In other words, tests are everywhere, and they are mostly useful, but do they really represent the test taker to the eyes of the institution demanding results? Are they really enough to grasp the test taker’s rank among the population or on a scale? Do the results really represent us well enough for these test to be more useful than detrimental or discriminatory against atypical personalities?
Many before me have tried to answer this question by making tests seem mainly detrimental, I would like to take the inverse approach. I believe that tests are essential: they provide valuable information in order to understand the particularities of each person encountered in a specific setting in very little time, and therefore to permit humans to behave in accordance with the results. This is the definition of society in general: behaving with one another according to social rules between each two people.
It has been proven that one review, or one score, given by an experienced reviewer, is usually extremely similar to multiple reviews or score given by a multitude of inexperienced reviewers, amongst which the outliers cancel each other out. Going back to the main question: could this be the solution to test-bias? Could more and more tests be the solution to achieve the best accuracy and grasp the details of the facets of personal specificities?

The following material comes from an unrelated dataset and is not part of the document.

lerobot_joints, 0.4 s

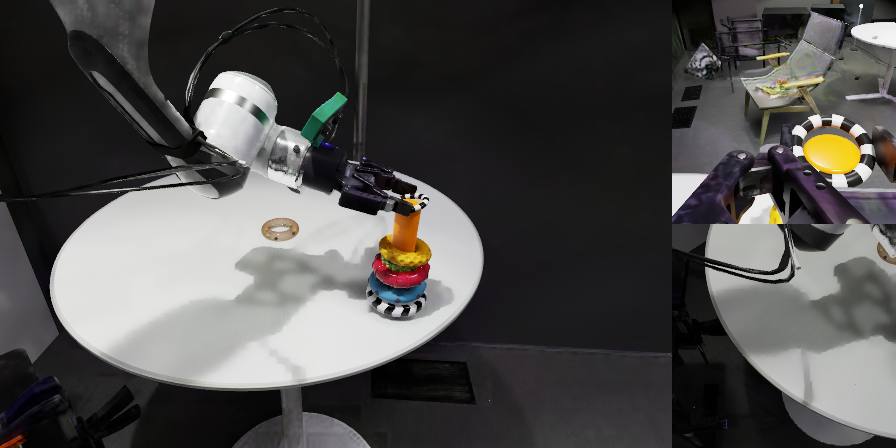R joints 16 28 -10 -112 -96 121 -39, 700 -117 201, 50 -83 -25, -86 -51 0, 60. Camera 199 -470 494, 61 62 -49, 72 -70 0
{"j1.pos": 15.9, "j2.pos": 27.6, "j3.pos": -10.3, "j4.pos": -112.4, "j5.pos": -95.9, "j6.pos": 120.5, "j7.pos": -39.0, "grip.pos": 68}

No test is perfect, misevaluations can occur. Test results may reflect inequalities and discriminatory bias. But could they be compared to multiple imperfect reviewers? Tests are our only way of assessing some important human characteristics, and one of the best way to compare us to each other, but no one test in infallible at the task. Tests are sometime expensive, especially paper-based tests and one-on-one tests, but with the universal use of computers, they could be inexpensive even if multiplied! An extremely smart student with anxiety disorders may get a lower SAT score than his less educated comrade, the scores are not really comparable in that case but are still used to compare the two students by universities. But if 10 tests were taken, some in a situation of stress some not, maybe even with a suppression of the best and worst score for each test taker? What if some of the SAT-tests were oral, and others written, some interactive some anonymous. Each test is a powerful tool, and can not be ignored for their imperfections, but a group of multifaceted tests are truly more representative of the test takers, who are themselves multifaceted as well.